C4 ¡La compañera del alfa que gritó lobo!
Varios de los hombres a los que atendí la otra noche están afuera. Me observan con intensidad. Uno asiente con la cabeza y otro entra al establecimiento. Apuro el paso, consciente de que Ryker podría estar con ellos. Por un momento, nadie me molesta y creo que todo quedará en nada, hasta que de repente Ryker aparece frente a mí. Esto no puede estar pasando. ¿Cómo llegó tan rápido? Lo esquivo y sigo mi camino.
"Astrid", dice él. Continúo caminando y Ryker se mantiene a mi lado. "Astrid", insiste. Bajo la mirada y no me detengo. Él me toma de la muñeca y de inmediato siento una chispa entre nosotros; la tensión sexual es palpable.
"¡Ryker! ¡Suéltame!", exclamo.
"No. Te busqué toda la noche después de que huyeras, y también durante todo el día de ayer y hoy. Vamos a la cafetería a hablar", afirma él.
"¡No hay nada que discutir!", replico intentando zafarme.
Ryker me toma de la cintura y me carga al hombro. Grito de dolor por las lesiones que tengo, hasta el punto de que las lágrimas se me escapan. Ryker me baja enseguida.
"¿Qué sucede?", pregunta preocupado.
"Nada, solo... por favor, no me toques", le pido. Ryker me retira la capucha suavemente.
"Astrid. Necesito que me mires, por favor", me ruega. Al hacerlo, ve los moretones en mi cuello y pecho.
Lo miro a los ojos, azules como el océano, mientras las lágrimas recorren mis mejillas. No entiendo por qué, pero me siento profundamente avergonzada.
"Oh, Astrid...", murmura él, intentando secar mis lágrimas con cuidado; me estremezco y retrocedo. No estoy acostumbrada a su gentileza.
"Astrid, no era mi intención lastimarte", dice él.
"Lo sé", respondo, desviando la mirada.
"¿Podrías acompañarme a la cafetería para hablar?", me pide. Asiento y juntos nos dirigimos hacia allá.
Al llegar a la cafetería, ni siquiera tengo oportunidad de abrir la puerta, ya que uno de los hombres de Ryker se adelanta y nos la abre.

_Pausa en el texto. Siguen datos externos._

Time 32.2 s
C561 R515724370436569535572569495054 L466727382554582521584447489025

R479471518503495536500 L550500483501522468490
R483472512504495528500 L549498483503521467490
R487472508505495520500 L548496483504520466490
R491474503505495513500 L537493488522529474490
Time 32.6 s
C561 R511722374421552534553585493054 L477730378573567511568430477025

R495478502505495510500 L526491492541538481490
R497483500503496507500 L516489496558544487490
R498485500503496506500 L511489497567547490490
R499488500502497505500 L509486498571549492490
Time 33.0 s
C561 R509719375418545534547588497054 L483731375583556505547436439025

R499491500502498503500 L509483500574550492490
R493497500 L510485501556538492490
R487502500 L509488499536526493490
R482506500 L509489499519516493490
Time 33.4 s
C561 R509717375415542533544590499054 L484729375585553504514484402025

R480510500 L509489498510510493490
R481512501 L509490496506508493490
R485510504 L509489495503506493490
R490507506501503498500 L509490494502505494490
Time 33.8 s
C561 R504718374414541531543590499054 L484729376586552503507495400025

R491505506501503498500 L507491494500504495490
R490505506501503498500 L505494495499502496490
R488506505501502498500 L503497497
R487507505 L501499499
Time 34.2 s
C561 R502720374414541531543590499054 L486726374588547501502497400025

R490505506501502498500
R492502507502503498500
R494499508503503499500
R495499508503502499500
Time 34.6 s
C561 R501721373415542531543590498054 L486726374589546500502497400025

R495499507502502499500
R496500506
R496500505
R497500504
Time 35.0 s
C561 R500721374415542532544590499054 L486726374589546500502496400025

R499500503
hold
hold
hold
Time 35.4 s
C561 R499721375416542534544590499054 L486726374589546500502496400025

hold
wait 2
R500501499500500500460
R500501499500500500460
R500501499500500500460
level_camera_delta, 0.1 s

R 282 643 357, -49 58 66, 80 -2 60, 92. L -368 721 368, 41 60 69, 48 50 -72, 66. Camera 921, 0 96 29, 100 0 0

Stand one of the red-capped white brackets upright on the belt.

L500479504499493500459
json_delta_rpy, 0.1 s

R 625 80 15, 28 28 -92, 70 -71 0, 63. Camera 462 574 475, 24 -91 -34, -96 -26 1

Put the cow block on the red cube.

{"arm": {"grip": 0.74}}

"Alfa", saluda con un gesto. Ryker entra y yo dudo un instante.
"¿Has trabajado aquí casi un año y ahora te da miedo entrar?", comenta Ryker.
"Preferiría que Jim no me viera así", le explico. Ryker me mira fijamente por un momento.
"Le diré que se quede en la cocina", propone. Me cruzo de brazos, asiento y bajo la cabeza.
Poco después, escucho un estrépito de ollas y sartenes cayendo y a Jim gritando: "¡Déjame verla, maldita sea!". Ryker intenta sujetar a Jim, quien está visiblemente furioso y angustiado al saber que me han golpeado de nuevo, y esta vez más fuerte. Sé que Jim no se va a tranquilizar pronto, así que respiro hondo y entro.
"Jim, no quiero que me veas así; he armado un buen revuelo. Lo siento mucho", digo, parada junto al mostrador de la cocina, observando el caos de ollas y sartenes en el suelo. Jim se tensa al verme. Me reconforta saber que la sudadera con capucha y los jeans ocultan la gravedad de mis heridas.
"Astrid...", dice Jim, clavando su mirada en mí. Sus ojos se llenan de lágrimas, avanza hacia mí y yo retrocedo; frunce el ceño y desvía la vista.
"Voy a traerte hielo", murmura, dirigiéndose al congelador. Los demás hombres en el restaurante me observan, compadeciéndose por mis heridas.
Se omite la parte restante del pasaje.